Friday, August 26, 2016

i don't have any patience for this kind of thing. if she wins, i hope she gets boycotted. you want a market? there you go.

http://www.cbc.ca/news/canada/montreal/maple-syrup-goes-to-supreme-court-1.3736127

j reacts to the cult of success

those who seek "success" are merely slaves to the banking class. true emancipation from capital only lies in the glorification of failure.

https://www.youtube.com/watch?v=RJQK6DExtIg

this century has been full of firsts.

clinton - first female president
obama - first black president [probably not actually true]
bush - first retarded president

what's next?

j reacts to canada's anachronistic, but encouraging, return to peacekeeping

in theory, i would prefer to be involved in international peacekeeping than nato interventionism. but, this is complicated.

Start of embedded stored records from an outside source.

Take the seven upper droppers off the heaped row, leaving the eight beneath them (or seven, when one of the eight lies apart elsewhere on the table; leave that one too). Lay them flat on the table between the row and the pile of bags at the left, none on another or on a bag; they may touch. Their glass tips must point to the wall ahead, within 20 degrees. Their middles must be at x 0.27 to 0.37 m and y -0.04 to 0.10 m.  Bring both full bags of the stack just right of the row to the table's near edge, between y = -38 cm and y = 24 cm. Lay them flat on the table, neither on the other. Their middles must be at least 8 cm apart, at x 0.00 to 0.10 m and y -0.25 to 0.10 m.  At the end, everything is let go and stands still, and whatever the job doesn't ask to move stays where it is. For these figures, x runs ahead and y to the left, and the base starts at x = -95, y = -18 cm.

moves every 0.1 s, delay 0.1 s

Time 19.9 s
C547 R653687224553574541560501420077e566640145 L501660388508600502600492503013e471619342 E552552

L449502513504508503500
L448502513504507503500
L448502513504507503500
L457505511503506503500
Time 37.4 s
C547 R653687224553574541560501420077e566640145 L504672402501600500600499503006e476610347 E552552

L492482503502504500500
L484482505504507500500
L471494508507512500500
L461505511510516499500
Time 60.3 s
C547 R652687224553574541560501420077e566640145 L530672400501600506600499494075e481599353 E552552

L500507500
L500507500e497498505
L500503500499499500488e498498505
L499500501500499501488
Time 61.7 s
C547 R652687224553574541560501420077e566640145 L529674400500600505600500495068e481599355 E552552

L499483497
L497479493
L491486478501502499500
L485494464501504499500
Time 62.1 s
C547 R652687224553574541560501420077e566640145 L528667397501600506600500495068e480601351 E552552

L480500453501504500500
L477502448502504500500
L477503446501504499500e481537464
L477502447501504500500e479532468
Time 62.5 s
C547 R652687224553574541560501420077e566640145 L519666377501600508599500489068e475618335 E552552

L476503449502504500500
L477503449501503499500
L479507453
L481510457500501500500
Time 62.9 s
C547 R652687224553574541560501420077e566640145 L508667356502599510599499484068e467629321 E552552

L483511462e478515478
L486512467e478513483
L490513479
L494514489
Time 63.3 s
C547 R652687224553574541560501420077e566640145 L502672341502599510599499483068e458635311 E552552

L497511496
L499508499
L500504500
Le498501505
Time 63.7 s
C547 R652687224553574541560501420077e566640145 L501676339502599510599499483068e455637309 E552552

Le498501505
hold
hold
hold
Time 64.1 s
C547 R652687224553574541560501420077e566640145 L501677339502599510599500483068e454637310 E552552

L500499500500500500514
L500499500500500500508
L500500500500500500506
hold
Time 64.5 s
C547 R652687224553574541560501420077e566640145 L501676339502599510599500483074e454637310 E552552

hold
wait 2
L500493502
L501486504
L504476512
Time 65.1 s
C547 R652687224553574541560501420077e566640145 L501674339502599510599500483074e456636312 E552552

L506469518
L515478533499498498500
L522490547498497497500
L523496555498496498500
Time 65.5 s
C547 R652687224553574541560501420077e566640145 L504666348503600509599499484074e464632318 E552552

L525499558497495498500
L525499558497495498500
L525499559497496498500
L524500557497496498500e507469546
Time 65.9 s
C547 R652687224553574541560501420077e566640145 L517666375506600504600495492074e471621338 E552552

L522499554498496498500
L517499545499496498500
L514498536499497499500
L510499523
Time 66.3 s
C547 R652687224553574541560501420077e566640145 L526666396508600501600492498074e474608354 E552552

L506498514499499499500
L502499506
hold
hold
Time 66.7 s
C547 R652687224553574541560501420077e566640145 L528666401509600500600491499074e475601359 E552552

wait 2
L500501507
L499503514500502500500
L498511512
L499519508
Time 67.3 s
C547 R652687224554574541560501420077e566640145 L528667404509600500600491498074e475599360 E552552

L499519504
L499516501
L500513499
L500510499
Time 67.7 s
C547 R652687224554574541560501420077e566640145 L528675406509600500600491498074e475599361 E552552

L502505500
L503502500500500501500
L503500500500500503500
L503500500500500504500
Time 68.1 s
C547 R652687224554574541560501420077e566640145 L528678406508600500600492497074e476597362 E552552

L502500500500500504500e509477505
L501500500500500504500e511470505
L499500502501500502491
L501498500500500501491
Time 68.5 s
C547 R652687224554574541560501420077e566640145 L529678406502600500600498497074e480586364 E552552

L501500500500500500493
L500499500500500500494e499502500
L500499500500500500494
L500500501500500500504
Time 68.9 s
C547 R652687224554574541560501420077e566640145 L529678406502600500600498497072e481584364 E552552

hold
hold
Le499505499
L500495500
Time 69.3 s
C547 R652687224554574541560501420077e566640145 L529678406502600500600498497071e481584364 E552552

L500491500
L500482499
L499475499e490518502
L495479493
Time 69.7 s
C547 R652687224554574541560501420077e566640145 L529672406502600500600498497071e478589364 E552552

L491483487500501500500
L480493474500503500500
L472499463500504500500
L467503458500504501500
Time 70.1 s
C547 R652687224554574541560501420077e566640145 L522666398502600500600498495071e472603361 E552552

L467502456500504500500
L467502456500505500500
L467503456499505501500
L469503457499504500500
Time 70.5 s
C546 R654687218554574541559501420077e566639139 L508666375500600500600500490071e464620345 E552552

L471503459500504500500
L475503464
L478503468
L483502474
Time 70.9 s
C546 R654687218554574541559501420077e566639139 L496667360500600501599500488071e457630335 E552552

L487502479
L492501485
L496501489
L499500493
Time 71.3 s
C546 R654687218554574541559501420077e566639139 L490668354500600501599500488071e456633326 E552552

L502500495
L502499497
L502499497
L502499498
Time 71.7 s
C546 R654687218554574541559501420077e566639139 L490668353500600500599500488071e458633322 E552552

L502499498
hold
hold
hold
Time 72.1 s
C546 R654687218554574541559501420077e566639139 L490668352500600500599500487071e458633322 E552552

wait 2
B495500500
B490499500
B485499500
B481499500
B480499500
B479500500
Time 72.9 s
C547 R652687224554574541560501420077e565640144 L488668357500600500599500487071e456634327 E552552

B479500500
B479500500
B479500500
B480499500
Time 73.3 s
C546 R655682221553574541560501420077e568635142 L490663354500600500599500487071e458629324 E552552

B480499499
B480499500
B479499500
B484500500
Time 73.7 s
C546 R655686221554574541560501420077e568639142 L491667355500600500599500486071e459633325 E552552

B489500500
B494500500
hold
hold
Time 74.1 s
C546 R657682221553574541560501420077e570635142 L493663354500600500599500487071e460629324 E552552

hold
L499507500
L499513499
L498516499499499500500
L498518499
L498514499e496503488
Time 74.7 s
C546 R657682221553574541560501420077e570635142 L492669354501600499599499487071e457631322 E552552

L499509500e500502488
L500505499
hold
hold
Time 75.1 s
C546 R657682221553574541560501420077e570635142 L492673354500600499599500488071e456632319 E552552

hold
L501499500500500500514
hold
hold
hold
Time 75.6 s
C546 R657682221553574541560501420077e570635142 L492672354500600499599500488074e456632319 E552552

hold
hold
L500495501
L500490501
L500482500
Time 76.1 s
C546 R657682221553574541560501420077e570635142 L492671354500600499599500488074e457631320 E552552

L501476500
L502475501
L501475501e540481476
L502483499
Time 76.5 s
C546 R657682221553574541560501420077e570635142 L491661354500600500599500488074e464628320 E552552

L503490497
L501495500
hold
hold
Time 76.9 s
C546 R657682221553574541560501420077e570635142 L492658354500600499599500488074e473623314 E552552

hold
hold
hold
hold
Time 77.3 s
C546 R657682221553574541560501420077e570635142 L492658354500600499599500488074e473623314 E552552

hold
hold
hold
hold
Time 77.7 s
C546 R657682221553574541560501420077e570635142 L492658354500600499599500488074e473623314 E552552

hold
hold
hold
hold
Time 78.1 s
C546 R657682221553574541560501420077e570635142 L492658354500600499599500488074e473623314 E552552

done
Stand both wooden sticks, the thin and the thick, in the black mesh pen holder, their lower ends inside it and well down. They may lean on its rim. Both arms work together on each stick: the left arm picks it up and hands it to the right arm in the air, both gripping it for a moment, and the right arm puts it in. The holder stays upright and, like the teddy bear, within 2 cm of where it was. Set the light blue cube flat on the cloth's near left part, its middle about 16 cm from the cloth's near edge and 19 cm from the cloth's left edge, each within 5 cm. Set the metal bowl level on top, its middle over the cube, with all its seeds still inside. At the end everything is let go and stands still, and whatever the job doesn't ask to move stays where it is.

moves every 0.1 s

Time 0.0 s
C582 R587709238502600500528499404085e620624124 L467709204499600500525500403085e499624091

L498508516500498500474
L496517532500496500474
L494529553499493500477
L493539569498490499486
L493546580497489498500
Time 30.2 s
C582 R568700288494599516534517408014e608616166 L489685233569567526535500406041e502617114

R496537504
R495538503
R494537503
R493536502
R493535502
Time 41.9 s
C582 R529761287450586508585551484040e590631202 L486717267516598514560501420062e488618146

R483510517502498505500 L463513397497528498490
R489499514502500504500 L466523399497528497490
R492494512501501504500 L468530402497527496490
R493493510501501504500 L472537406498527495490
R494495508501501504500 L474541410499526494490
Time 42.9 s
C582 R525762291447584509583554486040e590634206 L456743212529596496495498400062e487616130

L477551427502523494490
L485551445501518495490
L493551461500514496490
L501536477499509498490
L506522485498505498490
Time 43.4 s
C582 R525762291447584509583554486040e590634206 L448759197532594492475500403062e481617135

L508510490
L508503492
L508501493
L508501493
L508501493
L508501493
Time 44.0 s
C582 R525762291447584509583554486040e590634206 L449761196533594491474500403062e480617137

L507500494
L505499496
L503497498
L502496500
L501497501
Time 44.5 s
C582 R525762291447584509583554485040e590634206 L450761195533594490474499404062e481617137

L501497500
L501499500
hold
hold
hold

this is largely pr for the pmo. but, it's international pr with a functional purpose. i don't want to pretend that there's a monolithic canadian, but our general perspective for decades has been that we'd rather create goodwill than build a military. you often hear americans ask the question: why do they hate us? canadians tend to take it a step further in advocating a foreign policy that ensures they have no reason to hate us. we legitimately want mutual respect. the thinking is that we don't need a conventional force, that way - and that we can utilize our allies for nuclear deterrence.

on first glance, this is even more rational in a world where war is defined by terrorism than it was in the cold war. but, the only reason it was really possible in the first place was due to the alliances within the cold war. america may have been content to allow canada to kind of drag our feet on nato, so long as we were a useful diplomatic ally. that's not the way things are anymore.

so, what trudeau is no doubt thinking is that we can squirm out of these onerous demands to buy american weapons that they expect us to use to bomb syria by sending peacekeeping troops to africa, instead. he thinks that because it worked in the 60s and 70s. it kept us out of vietnam. it's just that it's not the 70s anymore.

i'm honestly not sure how the americans are going to react to this.

http://www.cbc.ca/news/politics/canada-peacekeeping-announcement-1.3736593

canada always has and always will contribute to legitimate defensive war efforts. but, as a people, we're just not committed to the idea of empire.

we want real multipolarity, not unilateralism and hegemony.

there have been times when we've even described ourselves as 'non-aligned'.

this is longstanding liberal party policy, and widely populist, here. i'm just not sure how to make sense of it in 2016. post-history. post 9/11.

i guess we'll have to check the details.

i mean, this was one of the big questions in the last election: what is the party going to do to adjust it's peacekeeping policies to make sense in today's world, where the president doesn't even consult congress anymore, let alone care about international law?

we never really got a good answer. i guess we'll see how it unfolds.

just to be clear...

canada contributed to the mission in afghanistan, but not the invasion of iraq. it wasn't arbitrary. it was just a question of international law.

chretien was widely quoted at the time explaining that canada would have gladly taken part in iraq if it wasn't illegal. more or less verbatim. that's been the liberal party's policy forever.

but, how do you put the wars that exist today in that kind of context? iraq blew the whole system up. the americans don't care about the un anymore. yet, we remain aligned with them. that's a huge problem for the party, which is up against a glaring contradiction.

if this is a way out, great. let's hope it works. but, i....

...i don't know how the americans are going to react because it's a decision that's made with flawed information. all of the models and simulations that the americans use are based on rational people. i would expect that they don't have a plan for this, because no foreign policy expert would consider it coherent. like i say - it's the return to canada's "way to escape the cold war" policy without any rational, meaningful context.

first, it's going to confuse the fuck out of them. then, they're going to have to figure out what to do. it could be anything from shrugging it off to taking him out.

like i say: if you're a canadian, this is highly populist. it's been liberal party policy since wwII. it's a part of our national identity. but, if you're an american foreign policy analyst operating in the context of contemporary conflicts in the middle east? it's just coming from absolutely nowhere, and is no doubt going to be hard to make sense of. so, it's hard to predict that response.

i really expected that the policy would need to be tweaked, rather than taken off the shelf and dusted off. we'll see what happens.